Целители, произносившие заговоры над снадобьями, или гадатели, бросавшие кости для предсказания судьбы, могли быть обвинены в колдовстве, но в большинстве случаев этого не случалось. В России насчитывалось множество практик, которые при одних обстоятельствах можно было охарактеризовать как магические, а при других счесть полностью приемлемыми. В отсутствие медиков, предоставляющих помощь на профессиональной или «научной» основе которая могла бы послужить более достойной альтернативой, обитателям Московского государства приходилось прибегать к церковным обрядам, лечиться домашними средствами или обращаться к бродячим знахарям[13]. Повсеместное распространение магического целительства с использованием кореньев и трав заставляет искать ответа на непростые вопросы: почему так мало случаев доходило до суда и как решалось, что следует оставить без внимания, а что, напротив, считать серьезным преступлением? Как видно из данных в суде показаний, случай из заурядного превращался в возмутительный, если приводил к тяжелым последствиям либо становился последствием ожесточенной личной вражды, но особенно если в нем видели нарушение моральных норм.

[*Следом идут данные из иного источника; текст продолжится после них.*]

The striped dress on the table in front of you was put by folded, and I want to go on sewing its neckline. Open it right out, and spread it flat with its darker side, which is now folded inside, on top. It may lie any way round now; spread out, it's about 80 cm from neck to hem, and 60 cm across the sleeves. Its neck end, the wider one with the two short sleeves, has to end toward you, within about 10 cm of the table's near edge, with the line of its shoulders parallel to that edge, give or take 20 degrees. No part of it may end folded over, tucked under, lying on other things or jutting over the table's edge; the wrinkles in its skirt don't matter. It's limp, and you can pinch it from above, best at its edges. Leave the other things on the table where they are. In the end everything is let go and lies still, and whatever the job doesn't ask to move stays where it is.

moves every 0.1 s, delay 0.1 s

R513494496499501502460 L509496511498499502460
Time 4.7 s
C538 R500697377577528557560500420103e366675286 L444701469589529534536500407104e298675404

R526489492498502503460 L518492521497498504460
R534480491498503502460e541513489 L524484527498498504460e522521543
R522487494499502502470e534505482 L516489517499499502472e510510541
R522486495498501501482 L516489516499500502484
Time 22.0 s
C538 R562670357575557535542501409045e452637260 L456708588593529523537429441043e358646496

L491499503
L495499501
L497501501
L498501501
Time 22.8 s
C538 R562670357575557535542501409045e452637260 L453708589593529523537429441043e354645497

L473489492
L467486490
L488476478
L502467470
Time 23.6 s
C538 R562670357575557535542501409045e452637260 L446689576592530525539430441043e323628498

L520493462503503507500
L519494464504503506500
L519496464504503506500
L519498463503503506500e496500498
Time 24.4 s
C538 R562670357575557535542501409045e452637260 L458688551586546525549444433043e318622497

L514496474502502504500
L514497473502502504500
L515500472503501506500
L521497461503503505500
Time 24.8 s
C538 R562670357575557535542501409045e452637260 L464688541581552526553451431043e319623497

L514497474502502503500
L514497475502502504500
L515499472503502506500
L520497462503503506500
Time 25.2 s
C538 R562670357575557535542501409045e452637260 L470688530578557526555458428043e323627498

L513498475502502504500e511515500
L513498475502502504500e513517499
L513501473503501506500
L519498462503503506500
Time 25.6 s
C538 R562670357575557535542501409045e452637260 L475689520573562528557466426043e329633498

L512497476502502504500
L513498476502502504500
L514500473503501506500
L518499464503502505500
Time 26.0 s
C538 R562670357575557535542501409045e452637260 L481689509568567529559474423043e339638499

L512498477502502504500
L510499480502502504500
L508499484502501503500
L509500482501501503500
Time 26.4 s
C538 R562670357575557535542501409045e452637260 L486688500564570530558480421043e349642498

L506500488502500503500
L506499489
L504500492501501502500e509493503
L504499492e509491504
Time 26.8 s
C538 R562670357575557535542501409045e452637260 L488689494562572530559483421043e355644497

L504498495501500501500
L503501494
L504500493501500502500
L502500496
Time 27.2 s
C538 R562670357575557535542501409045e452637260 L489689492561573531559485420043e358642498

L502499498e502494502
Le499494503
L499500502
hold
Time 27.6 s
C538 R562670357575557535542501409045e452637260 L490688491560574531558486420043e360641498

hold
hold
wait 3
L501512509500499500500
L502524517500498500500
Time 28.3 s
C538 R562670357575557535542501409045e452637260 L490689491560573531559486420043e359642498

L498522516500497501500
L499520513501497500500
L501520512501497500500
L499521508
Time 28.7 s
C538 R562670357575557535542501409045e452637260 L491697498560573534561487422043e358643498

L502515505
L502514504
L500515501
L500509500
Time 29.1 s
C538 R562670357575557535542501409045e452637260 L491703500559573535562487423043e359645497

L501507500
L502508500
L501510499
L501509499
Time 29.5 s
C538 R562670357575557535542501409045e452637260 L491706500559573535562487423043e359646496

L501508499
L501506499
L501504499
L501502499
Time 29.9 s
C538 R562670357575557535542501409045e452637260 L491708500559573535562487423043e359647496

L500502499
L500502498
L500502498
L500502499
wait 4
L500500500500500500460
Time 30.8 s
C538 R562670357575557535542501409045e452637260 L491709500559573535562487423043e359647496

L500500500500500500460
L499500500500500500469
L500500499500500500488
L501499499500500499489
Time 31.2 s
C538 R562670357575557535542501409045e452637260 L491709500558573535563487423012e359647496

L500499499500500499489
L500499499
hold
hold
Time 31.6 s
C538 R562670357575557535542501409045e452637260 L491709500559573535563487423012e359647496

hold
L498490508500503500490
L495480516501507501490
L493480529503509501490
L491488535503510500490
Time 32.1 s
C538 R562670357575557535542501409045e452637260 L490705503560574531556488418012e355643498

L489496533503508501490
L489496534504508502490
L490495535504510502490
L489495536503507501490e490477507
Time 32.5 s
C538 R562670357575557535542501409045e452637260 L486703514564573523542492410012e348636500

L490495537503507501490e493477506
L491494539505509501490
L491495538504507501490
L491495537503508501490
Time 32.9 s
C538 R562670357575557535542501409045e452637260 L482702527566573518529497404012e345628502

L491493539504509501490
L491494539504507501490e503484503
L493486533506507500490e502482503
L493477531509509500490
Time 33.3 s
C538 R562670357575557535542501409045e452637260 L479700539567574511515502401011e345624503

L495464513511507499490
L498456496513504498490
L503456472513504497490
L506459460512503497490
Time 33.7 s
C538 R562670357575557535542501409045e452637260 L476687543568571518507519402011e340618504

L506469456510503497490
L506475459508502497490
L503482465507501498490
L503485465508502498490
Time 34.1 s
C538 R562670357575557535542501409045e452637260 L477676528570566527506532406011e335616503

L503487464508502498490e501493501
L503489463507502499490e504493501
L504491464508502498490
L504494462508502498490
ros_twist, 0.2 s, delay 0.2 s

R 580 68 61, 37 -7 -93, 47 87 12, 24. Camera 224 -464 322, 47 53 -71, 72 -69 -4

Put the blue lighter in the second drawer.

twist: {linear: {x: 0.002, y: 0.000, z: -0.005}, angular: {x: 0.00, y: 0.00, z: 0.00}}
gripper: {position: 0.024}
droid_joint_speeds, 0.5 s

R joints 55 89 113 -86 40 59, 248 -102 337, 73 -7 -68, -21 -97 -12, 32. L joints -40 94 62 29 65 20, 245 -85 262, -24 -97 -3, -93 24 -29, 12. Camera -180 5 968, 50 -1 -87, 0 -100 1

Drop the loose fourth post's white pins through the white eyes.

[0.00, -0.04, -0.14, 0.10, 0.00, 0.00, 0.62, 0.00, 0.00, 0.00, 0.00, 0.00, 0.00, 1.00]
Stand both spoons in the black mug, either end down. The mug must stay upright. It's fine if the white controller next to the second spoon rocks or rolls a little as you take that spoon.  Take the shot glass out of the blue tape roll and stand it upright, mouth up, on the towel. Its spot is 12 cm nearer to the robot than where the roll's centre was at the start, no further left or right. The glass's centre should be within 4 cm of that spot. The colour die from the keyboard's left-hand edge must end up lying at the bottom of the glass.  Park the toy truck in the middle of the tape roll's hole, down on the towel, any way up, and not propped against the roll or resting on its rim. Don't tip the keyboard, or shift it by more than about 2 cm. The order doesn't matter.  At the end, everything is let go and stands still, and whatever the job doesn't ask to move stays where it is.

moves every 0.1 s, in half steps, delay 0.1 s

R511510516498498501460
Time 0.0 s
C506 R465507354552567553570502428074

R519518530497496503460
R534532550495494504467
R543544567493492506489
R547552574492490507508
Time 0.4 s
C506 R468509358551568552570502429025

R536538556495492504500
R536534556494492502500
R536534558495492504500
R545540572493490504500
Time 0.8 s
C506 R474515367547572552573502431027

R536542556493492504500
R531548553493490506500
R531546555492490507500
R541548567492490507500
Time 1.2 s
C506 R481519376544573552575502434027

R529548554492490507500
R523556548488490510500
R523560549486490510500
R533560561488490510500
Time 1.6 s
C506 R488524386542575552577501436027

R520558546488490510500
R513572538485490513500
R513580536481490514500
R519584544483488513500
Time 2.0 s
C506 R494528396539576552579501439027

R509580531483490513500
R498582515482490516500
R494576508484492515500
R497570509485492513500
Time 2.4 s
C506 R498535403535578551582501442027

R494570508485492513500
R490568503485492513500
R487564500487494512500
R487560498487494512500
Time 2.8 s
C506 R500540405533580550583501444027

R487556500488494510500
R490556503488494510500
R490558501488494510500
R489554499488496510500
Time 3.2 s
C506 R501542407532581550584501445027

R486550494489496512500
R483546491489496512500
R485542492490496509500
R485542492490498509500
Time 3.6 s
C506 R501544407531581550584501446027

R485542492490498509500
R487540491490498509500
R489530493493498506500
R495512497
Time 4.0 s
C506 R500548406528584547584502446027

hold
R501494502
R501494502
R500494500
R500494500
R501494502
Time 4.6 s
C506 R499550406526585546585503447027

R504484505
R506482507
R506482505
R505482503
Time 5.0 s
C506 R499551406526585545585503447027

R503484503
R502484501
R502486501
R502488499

Русские колдовские процессы остаются малоисследованными, притом что список научных работ, посвященных европейскому и североамериканскому колдовству, велик и постоянно пополняется. Созданные начиная с 1970-х годов труды, охватывающие обширную территорию от Германии до Салема, дают прекрасную возможность познакомиться с жизнью, опытом и ментальностью людей, чей мир обуславливался теми или иными системами верований, гендерными режимами и материальными ограничениями. В последнее время исследователи начинают проявлять интерес к источникам по колдовским процессам и верованиям, связанным с колдовством, на европейской периферии, особенно в Восточной и Северной Европе. Исключительное богатство европейской историографии захватывает дух, но одновременно обескураживает. Как можно сказать новое слово в области, полной блестящих ученых и превосходных книг? Рольф Шульте вскользь упоминает, что его исследование о мужчинах-колдунах в Центральной Европе потребовало анализа данных из восьмидесяти двух монографий, вышедших до 2007 года: каждая из них касалась территорий, входивших в состав Священной Римской империи, и отвечала его строгим научным критериям [Schulte 2009а: 54]. Если расширить географический охват (или ослабить строгие критерии, основанные на количественных показателях), работ окажется еще больше. Еще одно нишевое исследование, посвященное колдовским процессам в еще одной периферийной европейской стране, выглядит не слишком необходимым.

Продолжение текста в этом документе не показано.